Question

Cards numbered 1 to 30 are put in a bag. A card is drawn at random from the bag. Find the probability that the number on the drawn card is

(i) not divisible by 3,
(ii) a prime number greater than 7,
(iii) not a perfect square number.

Answer 1

Total number of outcomes = 30.

(i) ​Let E₁ be the event of getting a number not divisible by 3.

Out of these numbers, numbers divisible by 3 are 3, 6, 9, 12, 15, 18, 21, 24, 27 and 30.

Number of favourable outcomes = 30 − 10 = 20

∴ P(getting a number not divisible by 3) = P(E₁) = $\frac{\mathrm{Number}\mathrm{of}\mathrm{outcomes}\mathrm{favourable}\mathrm{to}{\mathrm{E}}_1}{\mathrm{Number}\mathrm{of}\mathrm{all}\mathrm{possible}\mathrm{outcomes}}$
= $\frac{20}{30}=\frac{2}{3}$

Thus, the probability that the number on the card is not divisible by 3 is $\frac{2}{3}$.

(ii) ​Let E₂ be the event of getting a prime number greater than 7.

Out of these numbers, prime numbers greater than 7 are 11, 13, 17, 19, 23 and 29.

Number of favourable outcomes = 6

∴ P(getting a prime number greater than 7) = P(E₂) = $\frac{\mathrm{Number}\mathrm{of}\mathrm{outcomes}\mathrm{favourable}\mathrm{to}{\mathrm{E}}_2}{\mathrm{Number}\mathrm{of}\mathrm{all}\mathrm{possible}\mathrm{outcomes}}$
= $\frac{6}{30}=\frac{1}{5}$

Thus, the probability that the number on the card is a prime number greater than 7 is $\frac{1}{5}$.

(iii) ​Let E₃ be the event of getting a number which is not a perfect square number.

Out of these numbers, perfect square numbers are 1, 4, 9, 16 and 25.
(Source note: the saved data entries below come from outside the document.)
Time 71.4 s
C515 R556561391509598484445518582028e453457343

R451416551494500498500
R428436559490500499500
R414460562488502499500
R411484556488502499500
Number of favourable outcomes = 30 − 5 = 25

∴ P(getting non-perfect square number) = P(E₃) = $\frac{\mathrm{Number}\mathrm{of}\mathrm{outcomes}\mathrm{favourable}\mathrm{to}{\mathrm{E}}_3}{\mathrm{Number}\mathrm{of}\mathrm{all}\mathrm{possible}\mathrm{outcomes}}$
= $\frac{25}{30}=\frac{5}{6}$

Thus, the probability that the number on the card is not a perfect square number is $\frac{5}{6}$.